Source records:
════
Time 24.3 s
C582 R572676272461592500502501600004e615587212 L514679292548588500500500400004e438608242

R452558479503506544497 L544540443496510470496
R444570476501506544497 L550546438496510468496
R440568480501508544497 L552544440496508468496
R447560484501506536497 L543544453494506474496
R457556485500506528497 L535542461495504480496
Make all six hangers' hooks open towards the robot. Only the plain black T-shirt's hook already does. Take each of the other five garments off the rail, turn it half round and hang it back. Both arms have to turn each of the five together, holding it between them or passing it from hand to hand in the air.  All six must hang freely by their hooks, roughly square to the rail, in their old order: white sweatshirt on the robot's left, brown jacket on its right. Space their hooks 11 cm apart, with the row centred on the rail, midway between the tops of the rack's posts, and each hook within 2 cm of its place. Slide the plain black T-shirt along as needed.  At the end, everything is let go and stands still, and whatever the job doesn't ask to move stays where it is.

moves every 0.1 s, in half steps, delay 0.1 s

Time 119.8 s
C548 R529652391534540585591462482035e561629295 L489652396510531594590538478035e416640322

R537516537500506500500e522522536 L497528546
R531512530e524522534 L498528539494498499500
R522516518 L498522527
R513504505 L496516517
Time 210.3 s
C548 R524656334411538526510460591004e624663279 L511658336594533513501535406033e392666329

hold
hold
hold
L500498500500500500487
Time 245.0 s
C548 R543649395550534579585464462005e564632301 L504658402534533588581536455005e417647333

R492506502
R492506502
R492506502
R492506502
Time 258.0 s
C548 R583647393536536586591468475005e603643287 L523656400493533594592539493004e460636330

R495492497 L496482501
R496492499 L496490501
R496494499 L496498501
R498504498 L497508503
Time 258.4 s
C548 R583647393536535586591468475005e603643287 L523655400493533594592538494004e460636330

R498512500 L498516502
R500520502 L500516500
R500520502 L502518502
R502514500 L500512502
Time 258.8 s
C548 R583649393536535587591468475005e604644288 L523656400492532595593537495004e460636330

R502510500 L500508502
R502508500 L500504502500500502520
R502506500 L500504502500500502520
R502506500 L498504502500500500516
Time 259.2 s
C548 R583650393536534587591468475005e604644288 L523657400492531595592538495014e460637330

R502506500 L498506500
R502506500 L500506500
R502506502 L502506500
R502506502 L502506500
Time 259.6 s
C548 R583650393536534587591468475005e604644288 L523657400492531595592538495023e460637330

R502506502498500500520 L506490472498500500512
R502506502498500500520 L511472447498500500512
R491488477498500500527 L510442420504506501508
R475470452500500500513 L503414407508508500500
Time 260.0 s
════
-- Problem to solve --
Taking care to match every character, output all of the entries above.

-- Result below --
Time 24.3 s
C582 R572676272461592500502501600004e615587212 L514679292548588500500500400004e438608242

R452558479503506544497 L544540443496510470496
R444570476501506544497 L550546438496510468496
R440568480501508544497 L552544440496508468496
R447560484501506536497 L543544453494506474496
R457556485500506528497 L535542461495504480496
Make all six hangers' hooks open towards the robot. Only the plain black T-shirt's hook already does. Take each of the other five garments off the rail, turn it half round and hang it back. Both arms have to turn each of the five together, holding it between them or passing it from hand to hand in the air.  All six must hang freely by their hooks, roughly square to the rail, in their old order: white sweatshirt on the robot's left, brown jacket on its right. Space their hooks 11 cm apart, with the row centred on the rail, midway between the tops of the rack's posts, and each hook within 2 cm of its place. Slide the plain black T-shirt along as needed.  At the end, everything is let go and stands still, and whatever the job doesn't ask to move stays where it is.

moves every 0.1 s, in half steps, delay 0.1 s

Time 119.8 s
C548 R529652391534540585591462482035e561629295 L489652396510531594590538478035e416640322

R537516537500506500500e522522536 L497528546
R531512530e524522534 L498528539494498499500
R522516518 L498522527
R513504505 L496516517
Time 210.3 s
C548 R524656334411538526510460591004e624663279 L511658336594533513501535406033e392666329

hold
hold
hold
L500498500500500500487
Time 245.0 s
C548 R543649395550534579585464462005e564632301 L504658402534533588581536455005e417647333

R492506502
R492506502
R492506502
R492506502
Time 258.0 s
C548 R583647393536536586591468475005e603643287 L523656400493533594592539493004e460636330

R495492497 L496482501
R496492499 L496490501
R496494499 L496498501
R498504498 L497508503
Time 258.4 s
C548 R583647393536535586591468475005e603643287 L523655400493533594592538494004e460636330

R498512500 L498516502
R500520502 L500516500
R500520502 L502518502
R502514500 L500512502
Time 258.8 s
C548 R583649393536535587591468475005e604644288 L523656400492532595593537495004e460636330

R502510500 L500508502
R502508500 L500504502500500502520
R502506500 L500504502500500502520
R502506500 L498504502500500500516
Time 259.2 s
C548 R583650393536534587591468475005e604644288 L523657400492531595592538495014e460637330

R502506500 L498506500
R502506500 L500506500
R502506502 L502506500
R502506502 L502506500
Time 259.6 s
C548 R583650393536534587591468475005e604644288 L523657400492531595592538495023e460637330

R502506502498500500520 L506490472498500500512
R502506502498500500520 L511472447498500500512
R491488477498500500527 L510442420504506501508
R475470452500500500513 L503414407508508500500
Time 260.0 s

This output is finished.